Chade explica que, para realizar os estudos, os especialistas montaram dois cenários:

“No irrealista, seria estabelecido o livre comércio no mundo e eliminação total de subsídios. Mesmo assim, o número de pessoas no Brasil que sairia da pobreza somaria só 481 mil.

O segundo cenário é de um corte mais modesto nas tarifas. No setor industrial, por exemplo, 50% das barreiras seriam retiradas. No setor agrícola, tarifas cairiam em até 75%, os subsídios domésticos seriam reduzidos e o apoio à exportação seria eliminado. Nessas condições, os especialistas reconhecem que as famílias mais pobres teriam os maiores ganhos no Brasil. A avaliação é de que a renda da camada mais miserável no País aumentaria em 1,3%, ante uma leve queda na renda da população mais rica. [...] Isso é um avanço no combate às desigualdades no País. Mas os resultados seriam tão tímidos que pouca diferença fariam de imediato. Mesmo no caso de um total livre comércio, o aumento de renda das famílias mais pobres seria de 3,6%. [...]
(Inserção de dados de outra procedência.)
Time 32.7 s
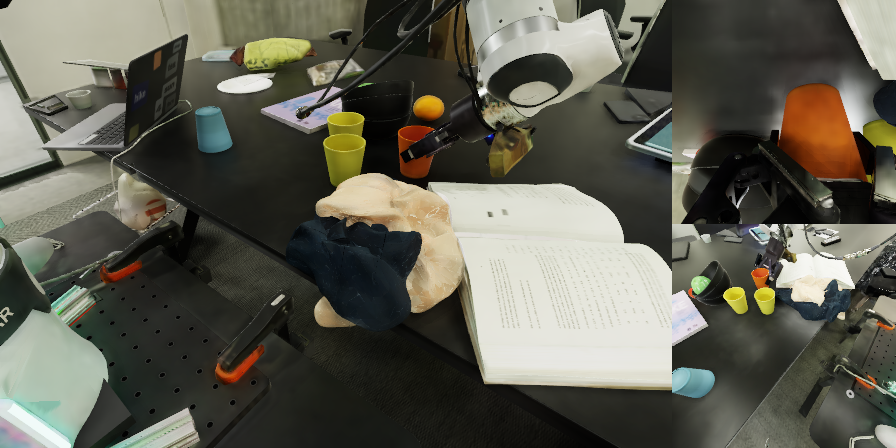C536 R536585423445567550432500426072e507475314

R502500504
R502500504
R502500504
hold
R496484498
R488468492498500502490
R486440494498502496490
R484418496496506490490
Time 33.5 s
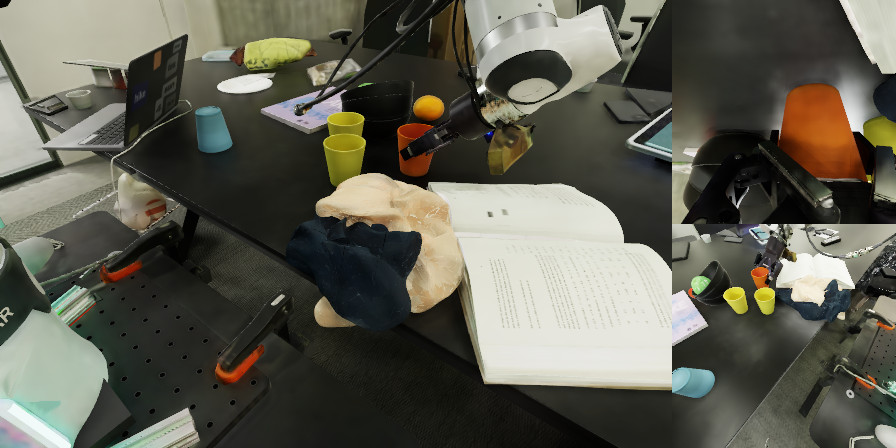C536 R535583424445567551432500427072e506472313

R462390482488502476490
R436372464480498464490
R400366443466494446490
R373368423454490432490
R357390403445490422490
Segundo o estudo, as 235 mil pessoas que seriam retiradas da pobreza no Brasil são as que hoje trabalham no setor agrário. Não por acaso, as regiões mais beneficiadas pela rodada da OMC serão tanto os Estados mais pobres como os que se dedicam à produção de alimentos para a exportação. Praticamente todo o setor agrícola brasileiro ganharia com a liberalização. As atividades na indústria do açúcar aumentariam em 4,5%, enquanto o setor de carnes teria um aumento de 7,78%. No geral, as atividades agrícolas teriam uma expansão de 1,35%. [...]

Na prática, os ganhos com as exportações de alimentos apenas neutralizariam as perdas com automóveis, eletroeletrônicos, máquinas, químicos e outros produtos de alto valor agregado. As atividades no setor de autopeças poderiam ter uma queda de 3,3% com a conclusão das negociações na OMC, enquanto o setor de sapatos perderia 5% e o de materiais elétricos, 1,2%. Os Estados mais industrializados sentiriam mais impacto da liberalização, entre eles São Paulo e Rio de Janeiro, ante a maior penetração de produtos importados. O Estado de São Paulo teria um aumento de 0,72% no número de pobres, o Produto Interno Bruto estadual recuaria 0,25% e o número de postos de trabalho cairia 0,21%.”

Fica, então, a pergunta: De que futuro se quer falar ao som do foguetório que comemora o sucesso agroexportador do país?

Tem todo o sentido o recurso à OMC ou qualquer outra trincheira institucional em defesa dos interesses nacionais, ainda que permaneça em aberto o debate sobre de que setores ou classes sociais são efetivamente esses interesses. A diplomacia brasileira tem se recusado a aceitar uma abertura total dos mercados, o que é apontado pela imprensa conservadora como um dos entraves ao bom andamento das negociações. Contudo, tanto essa imprensa quanto os estafes diplomáticos mostram uma mesma postura de fundo a esse respeito, que parte da suposição de que o comércio internacional e os argumentos da justiça, juntos, inexoravelmente produzirão uma espécie de mestiçagem econômica global, igualando os mais fortes e os mais fracos. Pura ilusão.